On Thu, 23 May 2002, Craig D. Newgard wrote:

> Constantine,
>       Generally, I agree with your colleague.  The danger in using an outcome
> variable in the imputation process is in creating associations between
> predictors and the outcome that would not be present otherwise.  If this
> occurs (essentially creating confounding variables), your result could be
> biased.  It is difficult to tell whether or not this occurs when the outcome
> is included in the imputation process, as differences in results between the
> non-imputed data and the imputed data could reflect a correction of the bias
> in using data restricted to non-missing values (the non-imputed dataset) or
> bias created from the imputation process, or both.  The simplest way to deal
> with this is to leave out the outcome variable from the imputation process,
> as a benefit in precision may be offset by a loss of validity.
> 
> Craig
> 
> Craig D. Newgard, MD, MPH
> Research Fellow
> Department of Emergency Medicine
> Harbor-UCLA Medical Center
> 1000 West Carson Street, Box 21
> Torrance, CA 90509
> (310)222-3666 (Office)
> (310)782-1763 (Fax)
> [EMAIL PROTECTED]
> 
> 
> -----Original Message-----
> From: [EMAIL PROTECTED] [mailto:[EMAIL PROTECTED]]On
> Behalf Of Constantine Daskalakis
> Sent: Wednesday, May 22, 2002 1:18 PM
> To: [EMAIL PROTECTED]
> Cc: Constantine Daskalakis
> Subject: IMPUTE: imputing covariates
> 
> 
> Hi.
> 
> I have a regression of Y on a bunch of Xs (always observed) and on Z
> (sometimes missing).
> 
> The X's will be used to impute Z. But should Y also be used in imputing Z?
> 
> My reading of the literature suggests that's not a problem and can often be
> a good thing in terms of gaining precision. A colleague argues that using
> the outcome to impute the predictor, will bias the estimated effect of that
> predictor in the main regression model. She argues that, by using Y,
> "you're stacking the deck, so to speak", ie, the imputation determines what
> you'll find out in the main regression model.
> 
> Is there a heuristic response to that concern?

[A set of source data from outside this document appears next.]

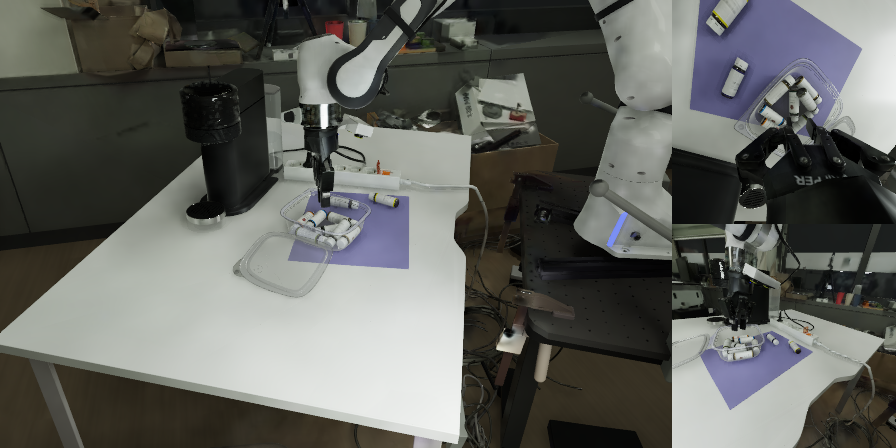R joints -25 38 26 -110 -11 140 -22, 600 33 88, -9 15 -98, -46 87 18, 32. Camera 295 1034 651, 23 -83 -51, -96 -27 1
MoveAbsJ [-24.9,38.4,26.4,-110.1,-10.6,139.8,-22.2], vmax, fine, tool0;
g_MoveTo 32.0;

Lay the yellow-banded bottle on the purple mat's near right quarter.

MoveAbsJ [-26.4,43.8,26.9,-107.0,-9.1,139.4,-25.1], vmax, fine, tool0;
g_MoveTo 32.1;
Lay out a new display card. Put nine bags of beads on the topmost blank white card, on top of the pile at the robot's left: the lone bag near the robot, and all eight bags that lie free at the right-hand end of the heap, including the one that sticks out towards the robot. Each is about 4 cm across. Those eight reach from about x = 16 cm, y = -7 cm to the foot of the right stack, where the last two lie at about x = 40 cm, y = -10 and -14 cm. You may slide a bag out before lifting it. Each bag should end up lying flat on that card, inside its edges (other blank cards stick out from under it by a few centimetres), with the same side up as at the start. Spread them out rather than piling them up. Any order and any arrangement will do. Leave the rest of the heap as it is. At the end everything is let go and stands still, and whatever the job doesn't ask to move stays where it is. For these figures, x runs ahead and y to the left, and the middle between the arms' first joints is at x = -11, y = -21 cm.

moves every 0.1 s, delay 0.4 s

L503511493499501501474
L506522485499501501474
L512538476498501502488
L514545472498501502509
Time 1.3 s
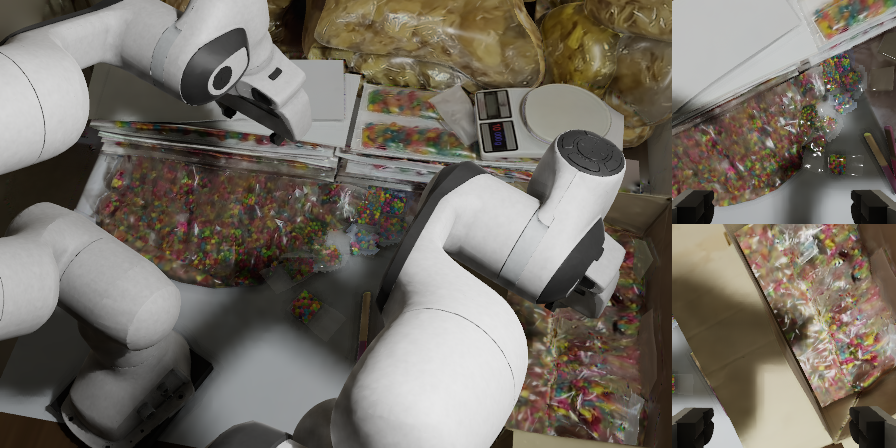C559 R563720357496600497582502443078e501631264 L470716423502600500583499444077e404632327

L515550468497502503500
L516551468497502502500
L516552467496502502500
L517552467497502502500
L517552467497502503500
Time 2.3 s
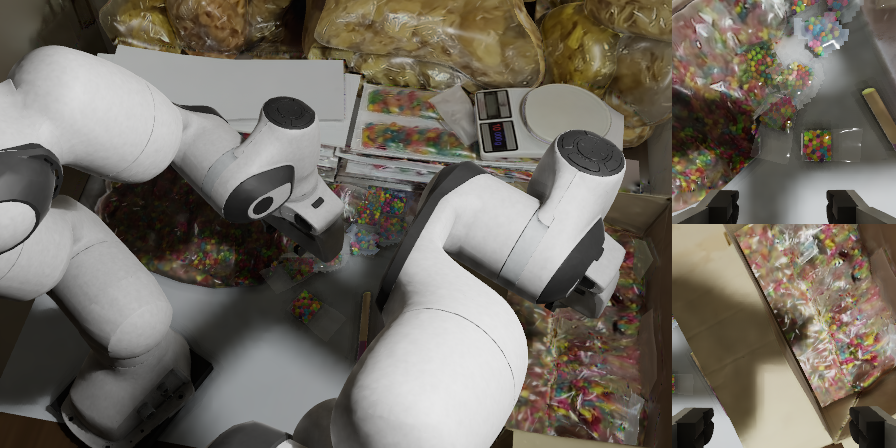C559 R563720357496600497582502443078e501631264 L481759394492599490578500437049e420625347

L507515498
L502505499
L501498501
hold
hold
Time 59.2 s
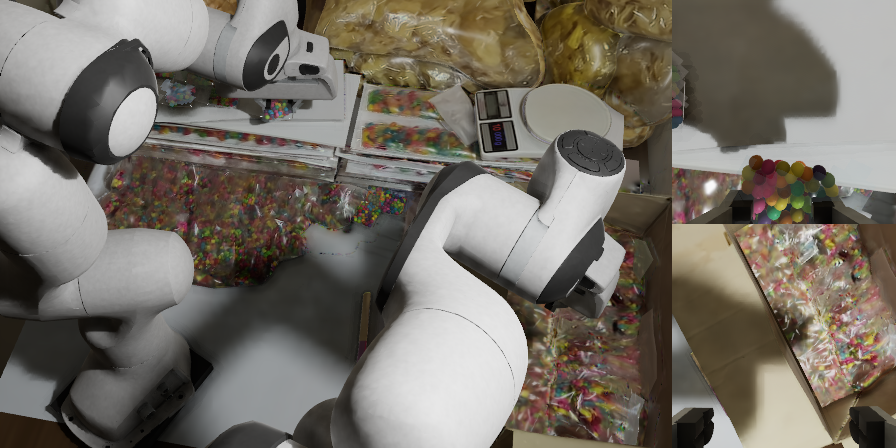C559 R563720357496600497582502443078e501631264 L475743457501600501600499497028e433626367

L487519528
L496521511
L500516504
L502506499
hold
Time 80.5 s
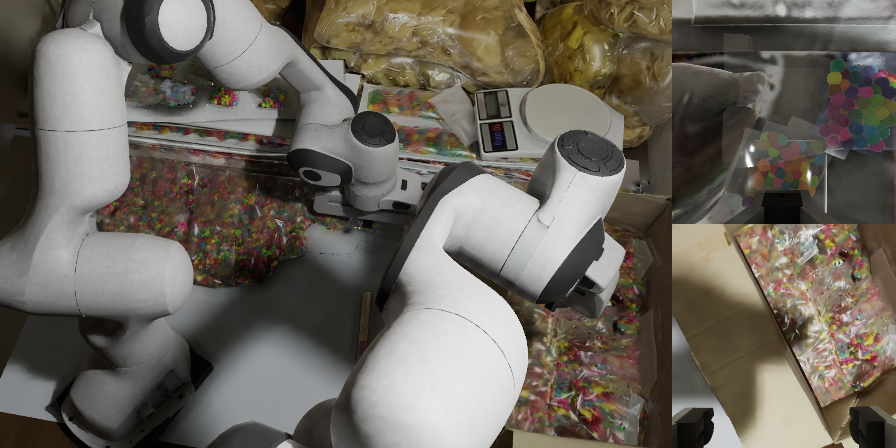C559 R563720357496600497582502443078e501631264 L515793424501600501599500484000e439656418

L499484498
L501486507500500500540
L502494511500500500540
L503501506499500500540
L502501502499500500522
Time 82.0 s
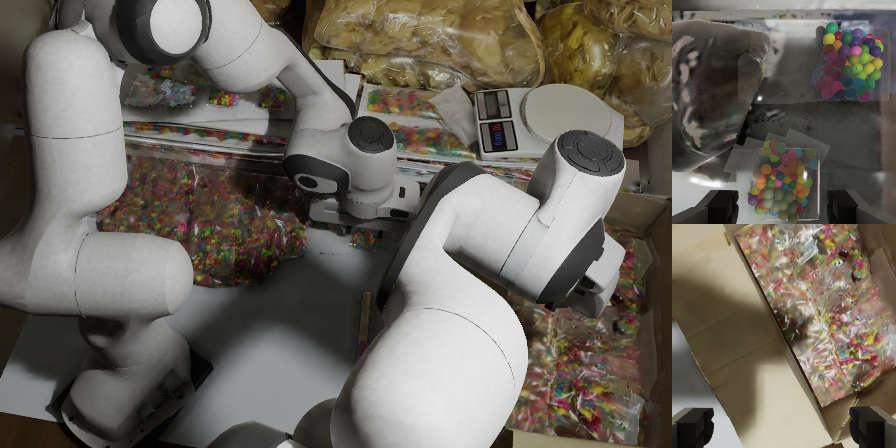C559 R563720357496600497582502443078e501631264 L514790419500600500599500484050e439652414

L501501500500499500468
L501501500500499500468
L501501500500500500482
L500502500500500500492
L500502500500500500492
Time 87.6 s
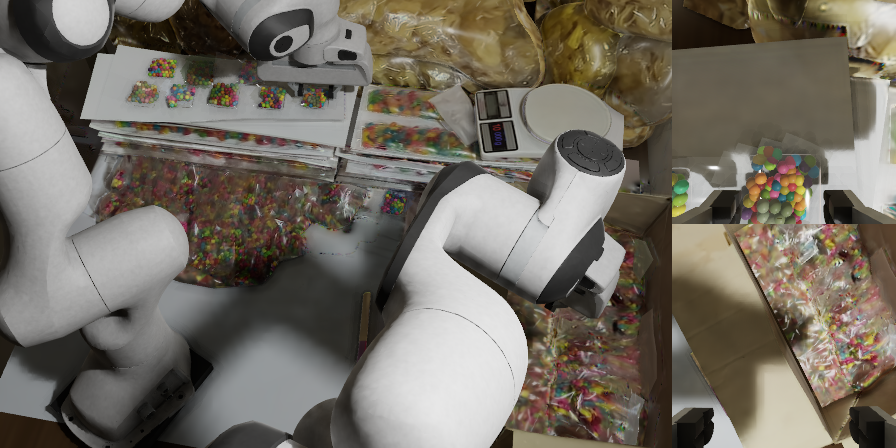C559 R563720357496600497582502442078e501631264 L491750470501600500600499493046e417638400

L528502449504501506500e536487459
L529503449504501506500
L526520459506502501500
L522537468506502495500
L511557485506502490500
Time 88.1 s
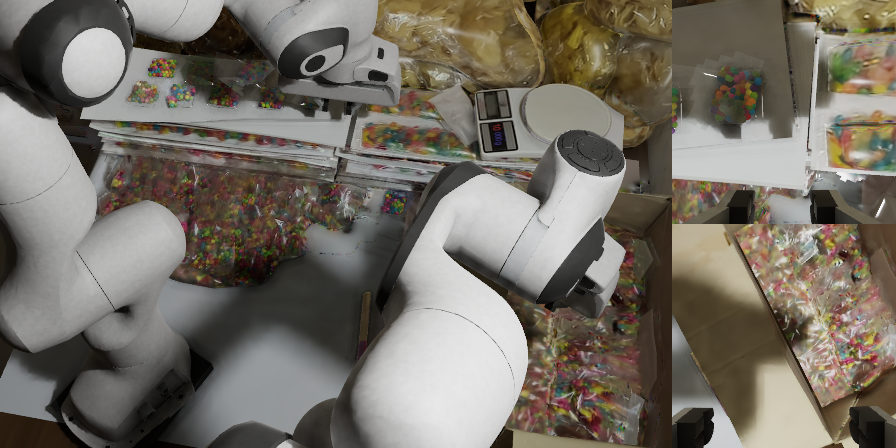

> (Or, if I'm wrong, please someone correct me!)
> 
> Thanks,
> cd
> 
> PS  Always assuming MAR of Z (ie, missingness of Z does not depend on the
> unobserved Z itself).
> 
> 
> 
> ________________________________________________________________
> 
> Constantine Daskalakis, ScD
> Assistant Professor,
> Biostatistics Section, Thomas Jefferson University,
> 125 S. 9th St. #402, Philadelphia, PA 19107
>     Tel: 215-955-5695
>     Fax: 215-503-3804
>     Email: [EMAIL PROTECTED]
>     Webpage: http://www.kcc.tju.edu/Science/SharedFacilities/Biostatistics
> 
> 
> 
> 
> 

___________________________________________________________________________________
Roderick Little
Richard D. Remington Collegiate Professor                  (734) 936-1003
Department of Biostatistics                          Fax:  (734) 763-2215
U-M School of Public Health                         
M4045 SPH II                            [EMAIL PROTECTED]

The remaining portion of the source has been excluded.